When measuring application performance, data is collected for only a single "target" application during any given co-location test. Initial baseline tests were run that measured each application's execution without co-location across six P-state frequencies to determine how each application performed without interference from other applications. This baseline test provides a basis of comparison for the effect of co-location interference on each application. The training data was collected for each of the eleven target applications by running tests that co-locate each application with multiple copies of each of the four co-location applications mentioned earlier. Multiple homogeneous copies of each of these co-location application types were heterogeneously executed with the target application, for each of the number of co-locations denoted in the "number of co-locations" column shown in Table 2.5. Each of these sets of tests were performed once for each of the six selected P-states on each multicore processor. The P-state frequencies are shown in Table 2.5. Each of the columns three to six in the table represent nested loops in the data collection code of Algorithm 1.

Thus, each attribute that is included as parameters to the data collection increases the size of the co-location space substantially. For example, the data collected for the third row of Table 2.5

is for six different frequencies, eleven different target applications, a selection of one of four colocated application types, and one of six choices of the number of copies of the selected co-located application to run with the target application for a total of 6x11x4x6 = 1584 co-location scenarios.

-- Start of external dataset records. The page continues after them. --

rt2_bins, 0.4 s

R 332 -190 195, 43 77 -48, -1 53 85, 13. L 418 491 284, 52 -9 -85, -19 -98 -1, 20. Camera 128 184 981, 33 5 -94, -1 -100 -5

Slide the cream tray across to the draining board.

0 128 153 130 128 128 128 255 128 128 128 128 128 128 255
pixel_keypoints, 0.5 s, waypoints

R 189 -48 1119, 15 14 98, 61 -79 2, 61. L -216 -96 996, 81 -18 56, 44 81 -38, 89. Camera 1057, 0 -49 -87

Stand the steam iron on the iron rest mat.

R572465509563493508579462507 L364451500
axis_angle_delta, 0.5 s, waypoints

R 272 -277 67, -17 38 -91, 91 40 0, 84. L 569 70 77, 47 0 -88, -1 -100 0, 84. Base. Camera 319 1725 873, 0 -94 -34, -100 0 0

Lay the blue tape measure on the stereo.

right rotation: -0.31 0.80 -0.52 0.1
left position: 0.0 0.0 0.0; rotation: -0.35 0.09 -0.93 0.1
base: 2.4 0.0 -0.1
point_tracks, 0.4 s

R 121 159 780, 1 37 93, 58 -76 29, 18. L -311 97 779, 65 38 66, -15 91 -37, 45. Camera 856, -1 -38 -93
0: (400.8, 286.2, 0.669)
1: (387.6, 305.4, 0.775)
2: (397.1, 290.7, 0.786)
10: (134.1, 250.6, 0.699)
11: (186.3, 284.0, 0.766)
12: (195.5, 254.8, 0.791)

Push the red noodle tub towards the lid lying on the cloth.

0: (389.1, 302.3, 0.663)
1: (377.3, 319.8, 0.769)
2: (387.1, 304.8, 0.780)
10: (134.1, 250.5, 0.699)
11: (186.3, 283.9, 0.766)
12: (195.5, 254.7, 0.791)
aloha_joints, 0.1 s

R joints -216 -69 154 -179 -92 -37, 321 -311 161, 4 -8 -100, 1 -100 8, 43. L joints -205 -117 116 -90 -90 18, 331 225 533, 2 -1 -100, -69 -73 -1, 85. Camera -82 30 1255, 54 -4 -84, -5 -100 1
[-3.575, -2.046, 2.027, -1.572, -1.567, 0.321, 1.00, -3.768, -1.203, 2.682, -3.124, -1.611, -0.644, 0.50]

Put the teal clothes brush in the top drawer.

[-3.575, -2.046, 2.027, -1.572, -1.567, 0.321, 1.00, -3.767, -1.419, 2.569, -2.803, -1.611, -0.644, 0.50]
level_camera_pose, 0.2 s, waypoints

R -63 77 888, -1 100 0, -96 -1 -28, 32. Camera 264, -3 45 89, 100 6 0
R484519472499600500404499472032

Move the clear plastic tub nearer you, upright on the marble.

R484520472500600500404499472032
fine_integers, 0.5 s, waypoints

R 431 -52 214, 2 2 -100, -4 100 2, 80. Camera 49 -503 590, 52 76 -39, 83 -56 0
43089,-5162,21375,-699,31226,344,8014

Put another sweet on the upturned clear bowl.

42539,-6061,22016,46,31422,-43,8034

| Algorithm 1 Training data collection                                          |  |  |  |  |  |
|-------------------------------------------------------------------------------|--|--|--|--|--|
| 1: for each multicore processor do                                            |  |  |  |  |  |
| 2: <b>for</b> each P-state frequency <b>do</b>                                |  |  |  |  |  |
| 3: <b>for</b> each target application <b>do</b>                               |  |  |  |  |  |
| 4: <b>for</b> co-located application <b>do</b>                                |  |  |  |  |  |
| 5: <b>for</b> each number of co-locations of co-located application <b>do</b> |  |  |  |  |  |
| 6: get_exec_time_of_target()                                                  |  |  |  |  |  |
| 7: get_system_energy_use_during_target_execution()                            |  |  |  |  |  |
| 8: get_average_power_use_during_target_execution()                            |  |  |  |  |  |
| 9: end for                                                                    |  |  |  |  |  |
| 10: <b>end for</b>                                                            |  |  |  |  |  |
| 11: <b>end for</b>                                                            |  |  |  |  |  |
| 12: end for                                                                   |  |  |  |  |  |
| 13: end for                                                                   |  |  |  |  |  |
|                                                                               |  |  |  |  |  |

The "num. of co-locations" column in Table 2.5 shows the number of additional applications that were homogeneously co-located with the target application (i.e., all co-located applications are of the same type). The applications ranged on each multicore processor from only a single co-located application occupying one additional core, to co-located applications running on all of the multicore processor's available cores (i.e., one target application plus n - 1 co-located applications for a multicore processor that has n cores). Setting up the training data in this way is an attempt to sample the set of all possible co-locations for a given machine in a uniform way that minimizes the amount of training data that is needed to calculate coefficients for the model. For all of the co-location scenarios represented by the three rows in Table 2.5, we collected experimental data which we used in Section 2.5 to evaluate the accuracy of our prediction methods.

#### **Model Testing**

Application testing was performed by partitioning the training data described in Section 2.4.2 (the co-location scenarios from Table 2.5) by repeated random sub-sampling based on the boot-

| processor  | num.cores    | frequencies (GHz) | target | co-location           | num. of      |
|------------|--------------|-------------------|--------|-----------------------|--------------|
|            | ( <i>n</i> ) |                   | apps.  | apps.                 | co-locations |
| Intel Xeon | 4            | 3.20, 2.70, 2.20, | all    | cg,sp,fluidanimate,ep | 1,2,3        |
| E3-1225v3  |              | 1.80, 1.30, 0.80  |        |                       |              |
| Intel Xeon | 6            | 2.53, 2.40, 2.26, | all    | cg,sp,fluidanimate,ep | 1,2,3,4,5    |
| E5649      |              | 2.00, 1.73, 1.60  |        |                       |              |
| Intel Xeon | 12           | 2.70, 2.40, 2.10, | all    | cg,sp,fluidanimate,ep | 1,3,5,7,9,11 |
| E5-2697v2  |              | 1.80, 1.50, 1.20  |        |                       |              |

Table 2.5: Training schedule

strapping approach first described in [42]. Thirty percent of the data was randomly selected and withheld from the training process of each model. After training, the withheld data was tested using each of the models and measured for accuracy. In this way, each model was tested using data that had not been seen previously during training. This withheld data is referred to as the testing data. The partitioning process was repeated twenty times, each time with a new random selection of points being withheld from training. The error values from each of these twenty training and testing partitioned groups was then averaged to determine the overall accuracy of each model.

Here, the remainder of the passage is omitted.